Es, más bien, que la exigencia moral en su caso, por haber ostentado la primera magistratura del Estado y llevar en su pecho la honrosa medalla de ser premio Nobel, le impone estándares más altos que los de cualquier líder político por la connotación que tiene ser un ‘hombre de paz’.

Sáquenos de la duda, anímese a hablar o, si quiere, a tuitear. Le ahorramos que nos cuente si fue en una residencia privada, en la suya o en la de alguien más

Debe de ser muy aburridor que a uno le cuenten su propia historia los demás sin decir ni mu.
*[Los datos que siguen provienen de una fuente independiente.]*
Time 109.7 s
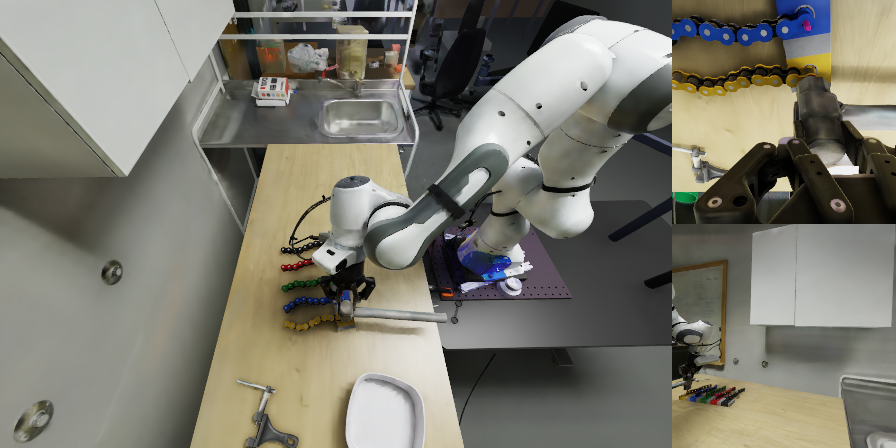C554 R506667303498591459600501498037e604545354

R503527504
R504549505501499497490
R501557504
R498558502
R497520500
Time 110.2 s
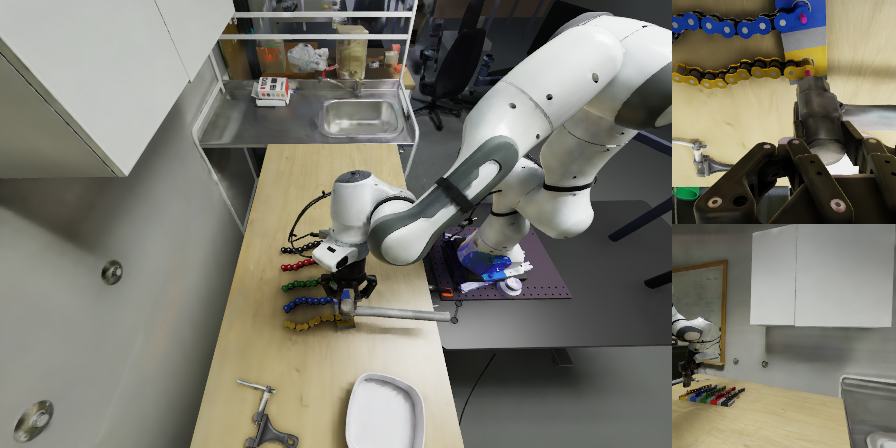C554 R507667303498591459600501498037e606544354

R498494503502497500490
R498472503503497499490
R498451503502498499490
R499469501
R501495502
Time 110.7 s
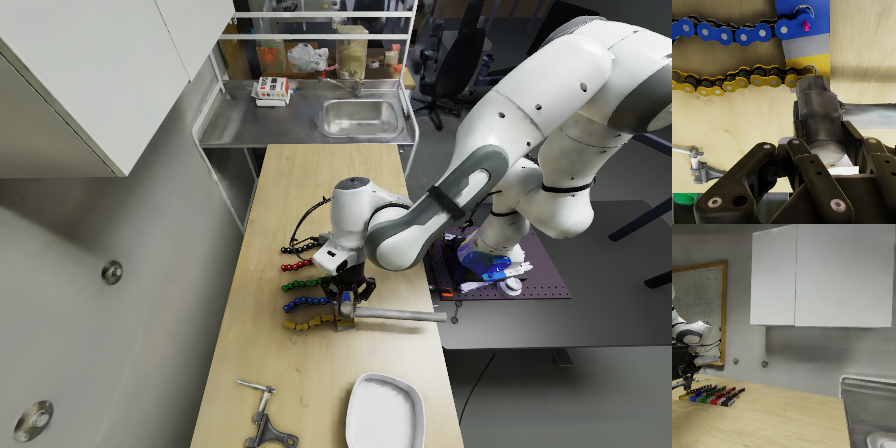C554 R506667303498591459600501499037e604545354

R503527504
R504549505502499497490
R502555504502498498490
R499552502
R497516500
Debe de ser jartísimo, por ponérselo en términos bogotanos, saber que no solo fue la declaración del empresario Andrés Sanmiguel la que permitió que su reelección de 2014 esté una vez más bajo la lupa del Consejo Nacional Electoral, sino que, de repente, pueden venir, de ahora en adelante, otras declaraciones de hombres que tienen mucho para decir y por ahora no han hablado, como un tal David Charry y otro tal Luis Peña, que su círculo de exfuncionarios y gente de campaña conocen bien.

Ni qué decir de lo que tiene por contar el muy mencionado Esteban Moreno en relación con los más de 3.000 millones de pesos de los que se habla desde aquella carta que enviaron los expresidentes Uribe y Pastrana y cuyos datos han venido corroborándose con diferentes testimonios, incluido el de su muy cercano senador Armando Benedetti.

Tal vez por eso, siempre que Moreno es abordado por distintos periodistas responde en privado, muy nervioso, que no quiere por ahora hablarle a la prensa y está preparando su defensa y declaraciones frente al aparato judicial.

Verdaderamente incómodo tiene que resultarle al señor expresidente leer las transcripciones de la última columna de Vicky Dávila en la revista Semana en las que queda claro que Roberto Prieto se paseaba por todos los despachos –incluido el de la primera dama– diciendo cosas de usted y usando su nombre, sin que todavía exista una desautorización de su parte.

Perturbador, por decir lo menos, que un hombre que ya se estaba acostumbrando al aplauso tenga ahora que dar explicaciones, pero qué le hacemos, señor expresidente: los honores traen consigo responsabilidades, y una de ellas es la de dar la cara frente a los graves señalamientos que se le hacen.

Por eso sáquenos de la duda, anímese a hablar o, si quiere, a tuitear. Le ahorramos que nos cuente si fue en una residencia privada, en la suya o en la de alguien más. Basta con que use la misma fórmula que empleó en aquel plebiscito por la paz de 2016 y nos dé una respuesta en clave de Sí o No.

Una sola pregunta, señor expresidente, y nada más: ¿asistió usted al menos a una reunión con directivos o enviados de Odebrecht para hablar de su campaña presidencial? ¡El país demanda de usted absoluta claridad!